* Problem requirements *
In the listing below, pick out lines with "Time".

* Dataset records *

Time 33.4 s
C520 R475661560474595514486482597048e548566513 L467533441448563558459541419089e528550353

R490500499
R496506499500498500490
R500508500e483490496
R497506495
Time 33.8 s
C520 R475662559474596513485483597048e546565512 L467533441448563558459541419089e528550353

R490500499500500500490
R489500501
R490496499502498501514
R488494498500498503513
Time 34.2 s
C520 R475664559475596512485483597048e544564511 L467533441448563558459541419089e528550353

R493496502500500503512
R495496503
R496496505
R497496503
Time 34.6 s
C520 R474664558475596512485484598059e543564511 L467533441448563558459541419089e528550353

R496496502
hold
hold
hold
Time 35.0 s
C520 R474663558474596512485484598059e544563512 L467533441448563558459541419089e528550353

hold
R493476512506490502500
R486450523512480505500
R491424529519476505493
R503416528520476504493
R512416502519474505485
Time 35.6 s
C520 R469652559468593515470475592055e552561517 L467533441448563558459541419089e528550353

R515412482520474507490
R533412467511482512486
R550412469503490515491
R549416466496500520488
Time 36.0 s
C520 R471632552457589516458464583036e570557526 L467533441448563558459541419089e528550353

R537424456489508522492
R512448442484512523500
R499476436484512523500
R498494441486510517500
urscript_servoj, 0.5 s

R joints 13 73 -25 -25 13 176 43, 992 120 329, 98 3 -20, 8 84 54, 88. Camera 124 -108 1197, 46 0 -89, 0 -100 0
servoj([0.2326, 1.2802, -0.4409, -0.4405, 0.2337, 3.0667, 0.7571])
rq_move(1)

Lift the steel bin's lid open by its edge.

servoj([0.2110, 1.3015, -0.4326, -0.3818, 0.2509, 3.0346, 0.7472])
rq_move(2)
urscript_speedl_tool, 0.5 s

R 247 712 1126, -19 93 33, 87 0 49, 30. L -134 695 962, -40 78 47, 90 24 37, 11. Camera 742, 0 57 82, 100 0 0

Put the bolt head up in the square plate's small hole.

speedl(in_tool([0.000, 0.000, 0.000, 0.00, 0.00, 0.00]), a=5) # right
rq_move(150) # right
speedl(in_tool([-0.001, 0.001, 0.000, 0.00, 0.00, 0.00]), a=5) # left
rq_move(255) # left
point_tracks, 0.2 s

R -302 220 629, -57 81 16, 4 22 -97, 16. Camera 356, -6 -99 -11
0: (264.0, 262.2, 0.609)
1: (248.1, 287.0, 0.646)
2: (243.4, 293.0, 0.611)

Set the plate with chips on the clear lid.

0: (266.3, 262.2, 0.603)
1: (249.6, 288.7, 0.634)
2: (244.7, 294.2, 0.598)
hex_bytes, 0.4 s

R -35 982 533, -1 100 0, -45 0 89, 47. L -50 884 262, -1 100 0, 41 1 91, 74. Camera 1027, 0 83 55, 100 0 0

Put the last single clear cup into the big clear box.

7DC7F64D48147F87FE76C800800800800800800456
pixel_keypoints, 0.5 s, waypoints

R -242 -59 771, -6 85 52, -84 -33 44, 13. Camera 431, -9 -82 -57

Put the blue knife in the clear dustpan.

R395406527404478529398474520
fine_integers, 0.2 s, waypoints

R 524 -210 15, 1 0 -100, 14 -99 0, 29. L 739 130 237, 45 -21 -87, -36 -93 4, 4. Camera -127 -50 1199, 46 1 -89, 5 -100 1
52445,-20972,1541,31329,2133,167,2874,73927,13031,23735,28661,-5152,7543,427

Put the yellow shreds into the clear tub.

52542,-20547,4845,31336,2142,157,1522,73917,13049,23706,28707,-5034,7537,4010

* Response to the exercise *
Time 33.4 s
Time 33.8 s
Time 34.2 s
Time 34.6 s
Time 35.0 s
Time 35.6 s
Time 36.0 s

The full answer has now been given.